YTsaurus сluster components

This section describes the main components that make up the YTsaurus cluster.

Master

Masters are one of the key cluster components. YTsaurus masters are responsible for fault-tolerant storage of cluster metadata. This includes information about system users, stored objects, and the location of the data itself. The masters implement a file system called Cypress.

To ensure fault tolerance, a YTsaurus cluster needs to have several masters. All masters share the same state, which is enabled by Hydra, a consensus algorithm similar to the Raft protocol. With Hydra, the cluster remains operational as long as more than half of its masters are available. For instance, if a cluster has three masters, it will continue to function as long as any two of them are available. The number of masters should be odd. For production installations, we recommend using three or five masters.

YTsaurus masters are stateful components of the cluster, because they store changelogs and snapshots of the cluster state on the disk. For optimal master performance, we recommend using a storage medium that's good at handling a large stream of small records, such as NVMe SSD.

Data Nodes

While YTsaurus masters are responsible for storing cluster metadata, the actual cluster data is stored on Data Nodes. Files and tables saved in YTsaurus are split into smaller segments known as chunks. Data Nodes store chunks in the disk file system, while masters hold information about which chunks make up specific tables and files as well as which Data Nodes they are stored on.
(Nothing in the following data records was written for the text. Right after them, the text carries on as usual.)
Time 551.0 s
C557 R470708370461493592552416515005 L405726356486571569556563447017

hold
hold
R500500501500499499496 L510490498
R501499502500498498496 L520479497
Like YTsaurus masters, Data Nodes are stateful components, since they store chunks on disks. However, unlike masters, chunks are typically read and written at coarse scale, which means that both HDDs and SSDs can be used for their storage, depending on the system load. YTsaurus supports a variety of disk types and allows grouping them into media sets to store data on different types of storage devices.

Scheduler

Cluster computing is enabled by a scheduling subsystem comprising a scheduler and agent controllers. The computations themselves are carried out on Exec Nodes.

A sharded scheduler is used in YTsaurus, so it consists of two components: the scheduler itself and the agent controllers.

The scheduler is responsible for fair distribution of resources among cluster users through the HDRF algorithm, which itself is a generalization of the fair-share algorithm. The scheduler communicates with Exec Nodes, initiating new jobs and receiving information on their completion.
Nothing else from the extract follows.